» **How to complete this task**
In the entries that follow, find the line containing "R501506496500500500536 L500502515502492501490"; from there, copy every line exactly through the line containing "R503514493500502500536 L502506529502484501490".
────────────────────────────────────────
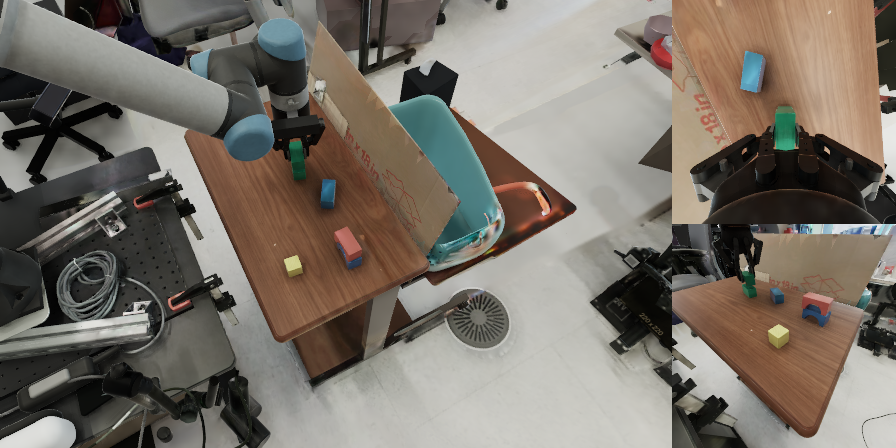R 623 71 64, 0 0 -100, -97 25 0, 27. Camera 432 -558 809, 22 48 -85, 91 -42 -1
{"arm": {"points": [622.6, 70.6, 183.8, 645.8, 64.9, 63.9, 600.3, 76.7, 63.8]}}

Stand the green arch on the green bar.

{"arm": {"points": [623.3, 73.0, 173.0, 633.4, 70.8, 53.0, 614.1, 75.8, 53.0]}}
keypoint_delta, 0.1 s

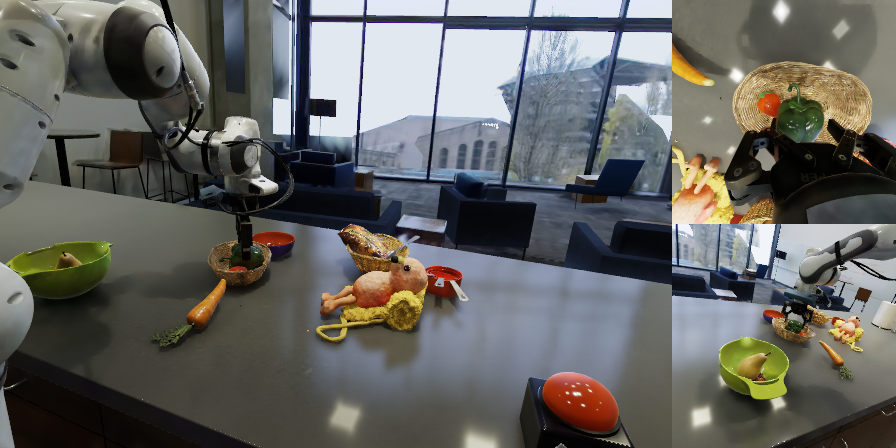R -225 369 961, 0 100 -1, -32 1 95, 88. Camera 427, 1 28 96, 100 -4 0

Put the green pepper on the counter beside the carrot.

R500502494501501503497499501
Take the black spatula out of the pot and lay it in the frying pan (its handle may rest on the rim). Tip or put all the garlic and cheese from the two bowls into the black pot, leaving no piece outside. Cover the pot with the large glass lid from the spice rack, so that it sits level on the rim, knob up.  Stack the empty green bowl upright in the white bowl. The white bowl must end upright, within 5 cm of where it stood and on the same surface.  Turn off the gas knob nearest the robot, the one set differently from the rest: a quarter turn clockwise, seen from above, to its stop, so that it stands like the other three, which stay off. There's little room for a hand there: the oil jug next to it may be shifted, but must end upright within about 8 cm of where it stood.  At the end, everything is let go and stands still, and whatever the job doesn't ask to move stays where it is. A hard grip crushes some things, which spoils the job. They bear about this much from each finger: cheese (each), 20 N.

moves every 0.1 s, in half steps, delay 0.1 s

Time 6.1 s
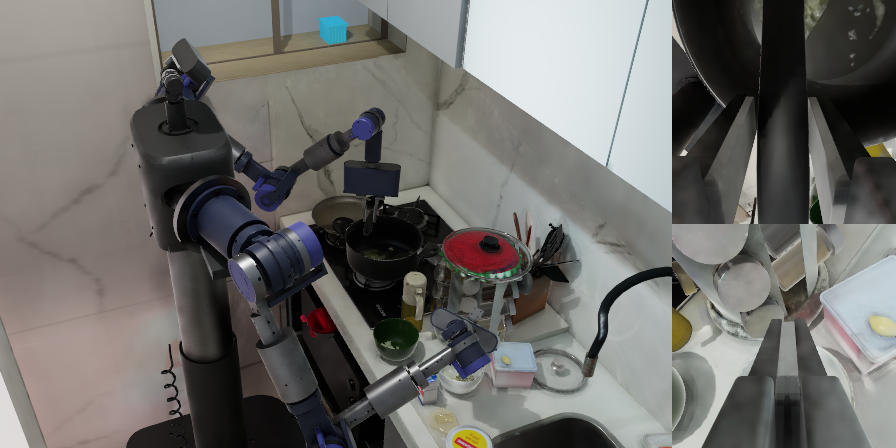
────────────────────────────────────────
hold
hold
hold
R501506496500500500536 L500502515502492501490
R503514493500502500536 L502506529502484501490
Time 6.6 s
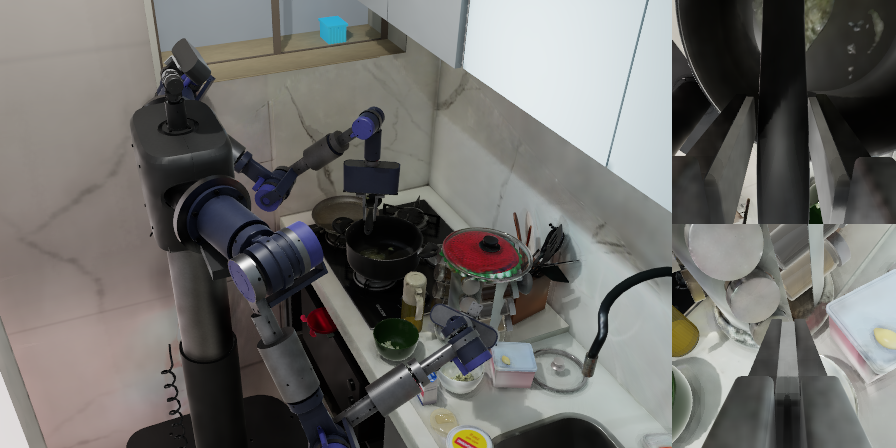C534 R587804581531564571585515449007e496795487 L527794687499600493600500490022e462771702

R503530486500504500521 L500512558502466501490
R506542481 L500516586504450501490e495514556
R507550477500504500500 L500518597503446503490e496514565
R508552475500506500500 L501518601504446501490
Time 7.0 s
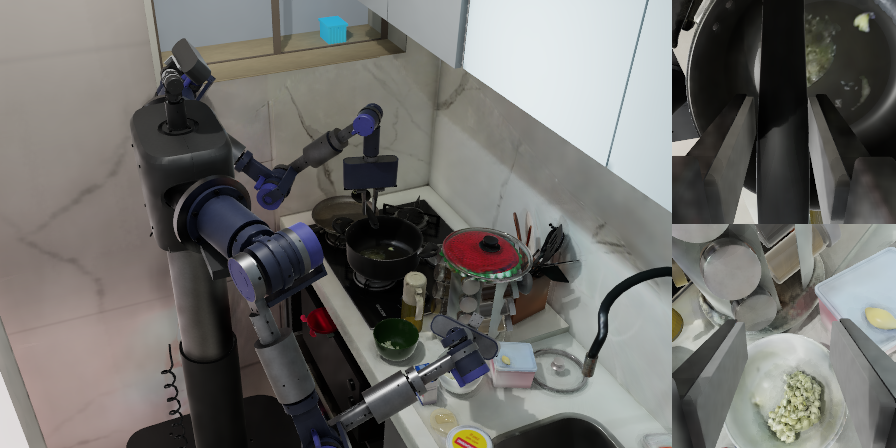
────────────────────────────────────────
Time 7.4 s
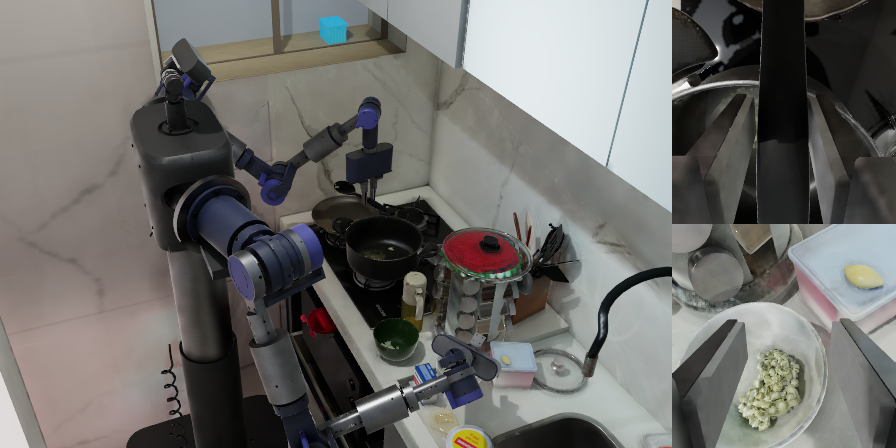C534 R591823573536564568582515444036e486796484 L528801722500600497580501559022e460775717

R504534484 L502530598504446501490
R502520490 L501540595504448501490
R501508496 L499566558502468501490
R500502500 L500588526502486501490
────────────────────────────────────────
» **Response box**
R501506496500500500536 L500502515502492501490
R503514493500502500536 L502506529502484501490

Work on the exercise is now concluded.